Compare that with the same logic in raw Structured Streaming:

streamingDF.writeStream
  .foreachBatch { (batchDF, _) =>
    batchDF.createOrReplaceTempView("updates")
    spark.sql("""
      MERGE INTO target t
      USING updates s
      ON t.id = s.id
      WHEN MATCHED THEN UPDATE SET *
      WHEN NOT MATCHED THEN INSERT *
    """)
  }
  .start()

You lost much of what made DLT appealing:

  • no declarative pipelines

  • no automatic dependency handling

  • no built-in data quality expectations

  • weaker lineage and observability

  • more operational overhead


This gap is starting to matter more

Databricks is now pushing into:

  • agents

  • decision-making systems

These systems are inherently incremental and reactive an don’t fit well with scheduled refreshes.

Even ML is shifting:

  • features are increasingly streaming

  • feedback loops are tighter

  • models evolve more frequently

Yet streaming in Databricks still feels secondary compared to batch and ML.


Where this leaves us

I genuinely like Databricks a lot.
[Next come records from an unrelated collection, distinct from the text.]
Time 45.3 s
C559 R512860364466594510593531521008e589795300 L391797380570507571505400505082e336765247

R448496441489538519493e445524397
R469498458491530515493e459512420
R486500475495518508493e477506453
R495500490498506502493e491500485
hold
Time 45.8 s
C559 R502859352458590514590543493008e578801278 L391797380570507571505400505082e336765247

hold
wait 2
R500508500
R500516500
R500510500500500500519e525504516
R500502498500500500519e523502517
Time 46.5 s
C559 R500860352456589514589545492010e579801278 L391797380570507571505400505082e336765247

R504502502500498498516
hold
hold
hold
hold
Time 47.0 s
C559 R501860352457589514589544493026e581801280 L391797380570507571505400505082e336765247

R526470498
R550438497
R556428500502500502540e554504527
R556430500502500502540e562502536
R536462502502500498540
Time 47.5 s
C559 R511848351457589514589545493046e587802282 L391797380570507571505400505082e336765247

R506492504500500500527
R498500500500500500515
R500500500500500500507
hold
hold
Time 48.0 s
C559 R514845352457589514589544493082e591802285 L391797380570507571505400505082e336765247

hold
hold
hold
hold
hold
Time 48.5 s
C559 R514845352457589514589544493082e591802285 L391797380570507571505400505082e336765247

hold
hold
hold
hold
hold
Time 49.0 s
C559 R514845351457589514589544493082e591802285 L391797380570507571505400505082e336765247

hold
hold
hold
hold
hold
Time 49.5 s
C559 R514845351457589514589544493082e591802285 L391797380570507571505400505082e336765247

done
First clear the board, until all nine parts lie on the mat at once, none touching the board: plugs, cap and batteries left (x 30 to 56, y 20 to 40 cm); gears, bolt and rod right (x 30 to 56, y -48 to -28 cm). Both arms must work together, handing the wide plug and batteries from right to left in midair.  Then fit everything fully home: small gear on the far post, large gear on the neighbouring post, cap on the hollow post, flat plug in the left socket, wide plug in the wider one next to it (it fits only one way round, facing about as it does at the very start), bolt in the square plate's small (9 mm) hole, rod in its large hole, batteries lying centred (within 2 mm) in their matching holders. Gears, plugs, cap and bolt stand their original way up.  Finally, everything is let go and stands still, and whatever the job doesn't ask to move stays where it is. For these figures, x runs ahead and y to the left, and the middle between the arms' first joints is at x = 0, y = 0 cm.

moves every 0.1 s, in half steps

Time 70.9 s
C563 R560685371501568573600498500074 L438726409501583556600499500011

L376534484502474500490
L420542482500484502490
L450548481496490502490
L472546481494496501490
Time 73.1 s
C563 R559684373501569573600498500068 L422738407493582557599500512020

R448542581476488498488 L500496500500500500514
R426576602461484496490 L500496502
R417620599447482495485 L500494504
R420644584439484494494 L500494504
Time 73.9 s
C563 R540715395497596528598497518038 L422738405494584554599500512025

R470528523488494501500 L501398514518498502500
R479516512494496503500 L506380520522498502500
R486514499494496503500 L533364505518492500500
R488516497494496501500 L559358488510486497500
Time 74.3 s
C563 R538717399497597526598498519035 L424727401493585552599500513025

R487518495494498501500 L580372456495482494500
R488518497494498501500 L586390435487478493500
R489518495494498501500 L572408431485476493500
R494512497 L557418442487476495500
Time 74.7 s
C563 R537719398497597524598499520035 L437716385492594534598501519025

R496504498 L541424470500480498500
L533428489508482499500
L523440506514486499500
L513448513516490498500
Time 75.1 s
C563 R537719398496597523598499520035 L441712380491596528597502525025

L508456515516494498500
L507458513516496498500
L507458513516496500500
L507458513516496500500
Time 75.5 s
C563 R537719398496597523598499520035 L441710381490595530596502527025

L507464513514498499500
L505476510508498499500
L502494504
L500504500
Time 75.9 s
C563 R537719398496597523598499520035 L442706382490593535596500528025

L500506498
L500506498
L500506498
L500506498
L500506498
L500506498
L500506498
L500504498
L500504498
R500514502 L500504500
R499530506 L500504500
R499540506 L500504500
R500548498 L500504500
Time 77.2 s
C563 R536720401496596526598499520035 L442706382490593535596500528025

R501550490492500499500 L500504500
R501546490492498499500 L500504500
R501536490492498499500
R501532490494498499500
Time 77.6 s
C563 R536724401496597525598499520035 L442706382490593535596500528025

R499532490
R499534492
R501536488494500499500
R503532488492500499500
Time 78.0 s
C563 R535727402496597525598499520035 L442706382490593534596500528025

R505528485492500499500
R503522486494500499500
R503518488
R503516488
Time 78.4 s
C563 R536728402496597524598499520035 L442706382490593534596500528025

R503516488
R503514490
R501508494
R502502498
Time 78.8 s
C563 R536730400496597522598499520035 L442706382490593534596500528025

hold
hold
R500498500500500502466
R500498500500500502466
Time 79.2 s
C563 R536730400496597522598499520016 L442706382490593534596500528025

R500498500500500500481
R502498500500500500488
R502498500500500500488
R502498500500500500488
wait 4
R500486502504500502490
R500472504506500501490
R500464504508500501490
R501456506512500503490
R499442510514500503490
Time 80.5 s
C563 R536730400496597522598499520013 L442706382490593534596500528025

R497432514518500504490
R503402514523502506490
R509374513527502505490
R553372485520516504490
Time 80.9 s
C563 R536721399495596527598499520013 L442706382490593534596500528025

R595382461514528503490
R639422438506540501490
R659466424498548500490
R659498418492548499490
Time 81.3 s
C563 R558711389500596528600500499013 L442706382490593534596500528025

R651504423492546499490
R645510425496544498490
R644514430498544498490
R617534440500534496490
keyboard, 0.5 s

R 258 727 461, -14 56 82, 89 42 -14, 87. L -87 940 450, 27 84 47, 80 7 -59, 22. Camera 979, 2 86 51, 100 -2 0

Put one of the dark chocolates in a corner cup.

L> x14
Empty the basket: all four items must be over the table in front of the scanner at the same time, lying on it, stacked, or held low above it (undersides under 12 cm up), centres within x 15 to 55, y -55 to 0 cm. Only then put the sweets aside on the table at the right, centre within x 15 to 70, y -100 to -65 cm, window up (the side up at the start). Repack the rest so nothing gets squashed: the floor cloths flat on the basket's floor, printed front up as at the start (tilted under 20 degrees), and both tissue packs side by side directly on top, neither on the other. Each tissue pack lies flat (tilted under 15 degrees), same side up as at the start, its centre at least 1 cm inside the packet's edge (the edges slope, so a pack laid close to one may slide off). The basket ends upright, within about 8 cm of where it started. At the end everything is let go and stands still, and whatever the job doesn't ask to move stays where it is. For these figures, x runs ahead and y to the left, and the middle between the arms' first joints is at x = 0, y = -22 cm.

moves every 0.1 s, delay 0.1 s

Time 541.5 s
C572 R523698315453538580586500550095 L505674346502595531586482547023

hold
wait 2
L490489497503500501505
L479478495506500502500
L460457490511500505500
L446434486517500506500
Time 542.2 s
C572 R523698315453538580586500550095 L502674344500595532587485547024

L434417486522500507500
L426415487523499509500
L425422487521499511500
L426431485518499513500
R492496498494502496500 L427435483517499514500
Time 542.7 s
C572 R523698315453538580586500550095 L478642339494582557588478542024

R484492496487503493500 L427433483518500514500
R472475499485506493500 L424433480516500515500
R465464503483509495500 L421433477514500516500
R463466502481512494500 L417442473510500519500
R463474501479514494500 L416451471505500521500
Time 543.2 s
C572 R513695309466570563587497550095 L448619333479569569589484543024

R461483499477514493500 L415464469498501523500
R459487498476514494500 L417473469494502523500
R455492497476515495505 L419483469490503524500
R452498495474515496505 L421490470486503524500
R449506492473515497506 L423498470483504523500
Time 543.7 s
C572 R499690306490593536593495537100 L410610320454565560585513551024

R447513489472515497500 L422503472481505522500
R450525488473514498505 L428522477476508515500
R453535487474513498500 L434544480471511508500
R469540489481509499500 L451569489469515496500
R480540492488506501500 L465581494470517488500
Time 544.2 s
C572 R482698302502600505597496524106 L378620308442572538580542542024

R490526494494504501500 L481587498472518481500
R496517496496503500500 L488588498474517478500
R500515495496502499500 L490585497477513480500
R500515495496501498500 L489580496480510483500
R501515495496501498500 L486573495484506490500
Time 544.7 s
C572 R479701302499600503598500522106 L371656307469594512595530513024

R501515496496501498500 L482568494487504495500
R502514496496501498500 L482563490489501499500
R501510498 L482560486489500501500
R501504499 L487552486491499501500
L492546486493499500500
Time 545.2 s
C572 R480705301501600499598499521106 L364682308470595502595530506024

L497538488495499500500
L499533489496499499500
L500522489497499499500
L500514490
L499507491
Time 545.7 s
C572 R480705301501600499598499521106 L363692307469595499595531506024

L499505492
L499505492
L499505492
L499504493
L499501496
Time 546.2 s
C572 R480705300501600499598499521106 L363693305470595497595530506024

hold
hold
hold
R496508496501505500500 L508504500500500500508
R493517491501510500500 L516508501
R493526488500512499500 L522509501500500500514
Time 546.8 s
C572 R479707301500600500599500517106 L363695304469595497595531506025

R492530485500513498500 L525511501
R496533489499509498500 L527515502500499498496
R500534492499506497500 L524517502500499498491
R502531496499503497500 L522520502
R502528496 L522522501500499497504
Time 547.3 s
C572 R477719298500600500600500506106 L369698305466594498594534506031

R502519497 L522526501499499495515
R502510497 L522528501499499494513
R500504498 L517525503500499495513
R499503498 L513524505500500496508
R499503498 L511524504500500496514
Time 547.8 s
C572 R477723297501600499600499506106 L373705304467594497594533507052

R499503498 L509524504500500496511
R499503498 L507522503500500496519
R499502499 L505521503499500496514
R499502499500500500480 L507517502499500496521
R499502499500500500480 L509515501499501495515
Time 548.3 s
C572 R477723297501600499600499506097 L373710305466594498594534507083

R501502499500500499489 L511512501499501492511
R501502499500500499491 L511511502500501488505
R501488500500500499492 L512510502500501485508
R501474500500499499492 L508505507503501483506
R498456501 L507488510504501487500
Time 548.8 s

For batch analytics, incremental processing, feature engineering, and ML, it’s one of the best platforms available today.

But streaming still feels like the hardest compromise.

People don’t want scheduled truth anymore. They want to see their systems as they are now.

Databricks moves fast and consistently delivers. My hope is that streaming eventually gets the same first-class treatment that batch and ML already enjoy, because as data use cases become more real-time and reactive, these gaps become harder to ignore.